Ce panache tombe au sol et rampe sur l'asphalte sitôt franchit la gueule du pot cataclysmique. Les fétichistes de la berline allemande triomphent. Leur trainée les désigne de loin, elle marque l'espace commun d'une empreinte éphémère. Les chiens font pareil lorsqu'ils pissent sur les murs. Je préférais les bourrins de l'autre siècle selon une légende familiale les démunis se précipitait ramasser au cul et aux pieds des chevaux de quoi engraisser leur lopin de terre. De chaque coté de la rue à fort indice d'octane six étages canalisent la puanteur. Dans cet univers au sans plomb le numéro quinze de la rue offre un répit.

La Brulerie des Lilas déplie son paradis quand ses voisins multiplient  la puanteur à la manière d'un miroir à facettes. D'un coté un charcutier expose ses poulets à la concupiscence du passant, il les sacrifie devant tous à la voracité du grill. La chaleur tend la peau des volailles. Des perles de graisse suent au travers, elles fondent sur le volatile du dessous. Si ces prismes reflètent le bronzage des volailles et aiguisent l'appétit, les ondes infrarouges mêlent à l'odeur de poulet grillé celle d'huile de vidange et celle acre, épaisse, toxique du cul des voitures. Derrière le carrousel une résistance rougeoie, elle allume des incendies sur la peau des bestioles. Dans un mouvement éternel elles viennent une par une lécher les flammes du brasier. En bas de cette réplique de l'enfer des pommes de terre se laissent asperger du jus des  bêtes. Elles ajoutent leur touche d'humus et de brulé à l'ensemble tandis qu'elles s'imbibent de graisse de poulet.

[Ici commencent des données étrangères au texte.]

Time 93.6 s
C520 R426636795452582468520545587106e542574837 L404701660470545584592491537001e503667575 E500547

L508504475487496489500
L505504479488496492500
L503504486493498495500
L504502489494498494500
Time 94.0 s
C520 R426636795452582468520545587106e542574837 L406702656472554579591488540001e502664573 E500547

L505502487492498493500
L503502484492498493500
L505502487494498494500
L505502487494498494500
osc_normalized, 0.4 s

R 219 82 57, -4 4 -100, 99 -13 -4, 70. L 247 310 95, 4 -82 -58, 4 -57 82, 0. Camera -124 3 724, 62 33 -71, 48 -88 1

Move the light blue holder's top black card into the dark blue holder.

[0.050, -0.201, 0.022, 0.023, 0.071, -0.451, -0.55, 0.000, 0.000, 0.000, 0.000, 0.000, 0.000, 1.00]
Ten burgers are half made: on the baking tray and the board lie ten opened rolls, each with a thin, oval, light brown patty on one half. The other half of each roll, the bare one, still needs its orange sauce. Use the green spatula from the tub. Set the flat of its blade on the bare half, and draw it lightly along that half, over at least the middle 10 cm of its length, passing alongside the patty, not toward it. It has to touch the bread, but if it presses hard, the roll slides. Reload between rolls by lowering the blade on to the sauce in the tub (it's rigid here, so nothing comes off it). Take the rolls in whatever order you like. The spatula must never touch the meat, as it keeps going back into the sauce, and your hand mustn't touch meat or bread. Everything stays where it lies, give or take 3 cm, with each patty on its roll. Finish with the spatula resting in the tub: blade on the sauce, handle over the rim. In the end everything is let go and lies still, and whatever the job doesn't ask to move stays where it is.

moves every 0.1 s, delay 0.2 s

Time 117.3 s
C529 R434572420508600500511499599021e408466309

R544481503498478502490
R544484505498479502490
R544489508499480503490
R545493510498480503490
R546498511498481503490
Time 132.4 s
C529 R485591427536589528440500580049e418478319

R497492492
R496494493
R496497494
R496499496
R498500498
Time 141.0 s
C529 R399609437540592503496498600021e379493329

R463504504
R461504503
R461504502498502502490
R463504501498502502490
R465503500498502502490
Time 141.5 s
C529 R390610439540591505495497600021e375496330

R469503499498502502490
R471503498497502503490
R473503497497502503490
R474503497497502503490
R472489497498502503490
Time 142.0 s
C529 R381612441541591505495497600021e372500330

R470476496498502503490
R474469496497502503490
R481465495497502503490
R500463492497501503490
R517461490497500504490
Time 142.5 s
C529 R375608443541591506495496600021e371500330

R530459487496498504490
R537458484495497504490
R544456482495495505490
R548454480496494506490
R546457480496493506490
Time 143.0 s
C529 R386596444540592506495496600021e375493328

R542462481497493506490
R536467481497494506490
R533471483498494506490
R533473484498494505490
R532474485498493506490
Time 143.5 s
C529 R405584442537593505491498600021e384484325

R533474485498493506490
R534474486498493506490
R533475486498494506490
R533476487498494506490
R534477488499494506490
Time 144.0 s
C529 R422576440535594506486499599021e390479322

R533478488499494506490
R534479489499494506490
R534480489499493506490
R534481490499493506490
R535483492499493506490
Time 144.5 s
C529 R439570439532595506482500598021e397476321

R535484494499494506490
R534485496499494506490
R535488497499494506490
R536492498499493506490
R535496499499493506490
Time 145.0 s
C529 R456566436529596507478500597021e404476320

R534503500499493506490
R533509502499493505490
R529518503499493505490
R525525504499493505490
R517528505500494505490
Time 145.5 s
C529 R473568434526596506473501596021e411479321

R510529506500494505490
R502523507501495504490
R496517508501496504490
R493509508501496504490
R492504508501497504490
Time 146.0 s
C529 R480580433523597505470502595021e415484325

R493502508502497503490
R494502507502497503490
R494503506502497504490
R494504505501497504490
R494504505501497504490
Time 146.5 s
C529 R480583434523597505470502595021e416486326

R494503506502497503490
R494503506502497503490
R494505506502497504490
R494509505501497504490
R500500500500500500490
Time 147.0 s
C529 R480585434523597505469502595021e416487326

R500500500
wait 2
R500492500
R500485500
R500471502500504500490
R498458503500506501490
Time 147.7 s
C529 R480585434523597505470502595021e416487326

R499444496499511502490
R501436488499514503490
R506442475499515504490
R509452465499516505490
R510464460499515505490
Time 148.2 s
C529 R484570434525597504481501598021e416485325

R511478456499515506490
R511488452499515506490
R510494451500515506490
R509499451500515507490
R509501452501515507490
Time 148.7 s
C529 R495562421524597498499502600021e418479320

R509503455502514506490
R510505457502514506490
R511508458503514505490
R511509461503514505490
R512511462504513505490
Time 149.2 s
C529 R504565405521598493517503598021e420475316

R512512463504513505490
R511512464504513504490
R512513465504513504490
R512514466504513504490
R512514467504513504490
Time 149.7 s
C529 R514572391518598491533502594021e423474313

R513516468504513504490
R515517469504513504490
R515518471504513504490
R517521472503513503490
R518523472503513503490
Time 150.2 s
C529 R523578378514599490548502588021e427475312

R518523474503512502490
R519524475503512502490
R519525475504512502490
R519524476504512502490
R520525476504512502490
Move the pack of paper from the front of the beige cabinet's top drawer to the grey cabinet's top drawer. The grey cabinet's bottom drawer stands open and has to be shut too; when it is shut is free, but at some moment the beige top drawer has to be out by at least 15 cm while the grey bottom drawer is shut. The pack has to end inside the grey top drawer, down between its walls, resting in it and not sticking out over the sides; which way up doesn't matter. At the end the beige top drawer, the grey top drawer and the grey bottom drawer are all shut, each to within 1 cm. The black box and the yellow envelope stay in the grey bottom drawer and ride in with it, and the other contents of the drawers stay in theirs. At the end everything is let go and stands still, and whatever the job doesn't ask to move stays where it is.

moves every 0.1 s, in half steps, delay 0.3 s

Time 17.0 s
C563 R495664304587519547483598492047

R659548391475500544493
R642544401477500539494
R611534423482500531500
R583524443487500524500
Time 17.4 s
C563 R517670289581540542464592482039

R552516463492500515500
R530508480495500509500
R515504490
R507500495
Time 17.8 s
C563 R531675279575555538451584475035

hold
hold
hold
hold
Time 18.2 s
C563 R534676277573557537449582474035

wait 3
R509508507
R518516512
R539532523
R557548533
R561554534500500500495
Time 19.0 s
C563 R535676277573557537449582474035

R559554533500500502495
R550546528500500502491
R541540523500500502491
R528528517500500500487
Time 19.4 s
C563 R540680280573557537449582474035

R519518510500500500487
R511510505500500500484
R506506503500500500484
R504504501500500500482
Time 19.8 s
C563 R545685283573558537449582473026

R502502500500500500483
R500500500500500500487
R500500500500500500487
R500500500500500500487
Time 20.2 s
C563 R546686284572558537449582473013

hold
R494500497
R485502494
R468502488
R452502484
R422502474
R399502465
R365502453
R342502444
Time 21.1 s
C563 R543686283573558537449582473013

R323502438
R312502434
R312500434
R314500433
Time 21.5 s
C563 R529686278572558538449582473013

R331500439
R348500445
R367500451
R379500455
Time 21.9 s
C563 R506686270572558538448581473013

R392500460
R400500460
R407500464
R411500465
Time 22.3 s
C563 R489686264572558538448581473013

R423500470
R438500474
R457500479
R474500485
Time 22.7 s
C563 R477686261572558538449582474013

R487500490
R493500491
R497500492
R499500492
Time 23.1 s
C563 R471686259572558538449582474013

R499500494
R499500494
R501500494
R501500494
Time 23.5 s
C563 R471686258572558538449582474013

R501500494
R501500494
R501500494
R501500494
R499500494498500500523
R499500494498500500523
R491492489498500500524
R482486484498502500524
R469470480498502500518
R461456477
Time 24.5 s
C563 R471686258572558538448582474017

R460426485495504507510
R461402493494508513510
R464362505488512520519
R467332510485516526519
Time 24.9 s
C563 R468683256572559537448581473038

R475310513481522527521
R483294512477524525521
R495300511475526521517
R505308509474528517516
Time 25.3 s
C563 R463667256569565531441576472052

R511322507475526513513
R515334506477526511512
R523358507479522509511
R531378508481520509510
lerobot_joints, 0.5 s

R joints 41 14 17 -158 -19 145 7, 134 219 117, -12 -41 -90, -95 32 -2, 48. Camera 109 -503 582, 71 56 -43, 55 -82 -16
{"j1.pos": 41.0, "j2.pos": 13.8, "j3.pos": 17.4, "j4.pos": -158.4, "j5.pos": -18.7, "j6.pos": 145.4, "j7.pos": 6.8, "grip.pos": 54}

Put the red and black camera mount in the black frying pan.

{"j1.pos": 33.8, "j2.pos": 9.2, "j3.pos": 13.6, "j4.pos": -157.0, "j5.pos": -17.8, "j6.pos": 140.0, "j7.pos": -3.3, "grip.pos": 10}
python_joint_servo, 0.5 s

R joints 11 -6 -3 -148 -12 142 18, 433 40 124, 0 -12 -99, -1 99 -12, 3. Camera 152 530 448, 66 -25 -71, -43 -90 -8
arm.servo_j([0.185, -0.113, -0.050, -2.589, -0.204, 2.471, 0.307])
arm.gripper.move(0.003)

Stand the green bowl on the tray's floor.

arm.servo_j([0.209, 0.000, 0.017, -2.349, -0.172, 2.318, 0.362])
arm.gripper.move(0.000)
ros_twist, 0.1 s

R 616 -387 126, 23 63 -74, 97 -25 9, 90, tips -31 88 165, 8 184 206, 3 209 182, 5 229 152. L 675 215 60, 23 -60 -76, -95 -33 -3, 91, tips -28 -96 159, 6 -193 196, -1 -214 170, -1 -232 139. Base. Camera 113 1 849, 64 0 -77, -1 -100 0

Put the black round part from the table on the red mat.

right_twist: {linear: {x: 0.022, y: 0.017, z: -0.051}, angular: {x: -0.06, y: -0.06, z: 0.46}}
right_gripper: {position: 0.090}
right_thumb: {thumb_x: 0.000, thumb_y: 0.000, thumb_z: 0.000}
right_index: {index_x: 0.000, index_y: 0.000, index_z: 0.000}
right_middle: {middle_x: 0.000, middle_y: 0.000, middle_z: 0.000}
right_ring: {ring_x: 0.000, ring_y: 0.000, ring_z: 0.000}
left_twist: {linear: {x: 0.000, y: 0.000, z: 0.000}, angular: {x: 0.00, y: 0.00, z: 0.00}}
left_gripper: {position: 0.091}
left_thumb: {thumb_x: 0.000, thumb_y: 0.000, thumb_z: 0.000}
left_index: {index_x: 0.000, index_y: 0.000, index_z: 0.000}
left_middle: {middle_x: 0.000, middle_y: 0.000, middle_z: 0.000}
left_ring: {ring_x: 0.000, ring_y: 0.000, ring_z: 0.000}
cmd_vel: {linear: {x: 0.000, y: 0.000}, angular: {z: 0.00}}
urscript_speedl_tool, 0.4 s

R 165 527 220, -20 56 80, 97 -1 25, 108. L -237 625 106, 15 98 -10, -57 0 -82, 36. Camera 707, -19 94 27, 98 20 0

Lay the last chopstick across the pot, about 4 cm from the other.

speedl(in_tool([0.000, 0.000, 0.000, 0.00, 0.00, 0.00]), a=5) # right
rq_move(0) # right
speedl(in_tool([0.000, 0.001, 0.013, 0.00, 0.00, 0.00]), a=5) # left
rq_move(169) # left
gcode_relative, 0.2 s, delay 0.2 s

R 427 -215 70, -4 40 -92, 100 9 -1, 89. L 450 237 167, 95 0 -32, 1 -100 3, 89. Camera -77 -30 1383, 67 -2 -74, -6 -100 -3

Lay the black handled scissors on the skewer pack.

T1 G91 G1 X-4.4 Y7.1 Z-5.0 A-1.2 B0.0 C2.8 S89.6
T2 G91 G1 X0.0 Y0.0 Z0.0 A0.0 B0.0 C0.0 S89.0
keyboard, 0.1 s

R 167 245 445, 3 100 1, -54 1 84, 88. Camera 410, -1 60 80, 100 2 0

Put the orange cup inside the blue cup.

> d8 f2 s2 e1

De l'autre coté de la Brulerie des Lilas les machines frigorifiques d'un magasin de produits surgelés éjectent leur air chaud. Un air visqueux et moite où la narine immédiatement reconnaît les miasmes des bouches d'aération du métro. Il faut être une blonde pas farouche pour jouer avec ces gueules et leur montrer ses cuisses. L'haleine de cette usine percute celle du bouchon dans la rue. Sous le choc permanent l'odorat du piéton succombe, toutes écoutilles fermées le client se réfugie chez Monsieur X.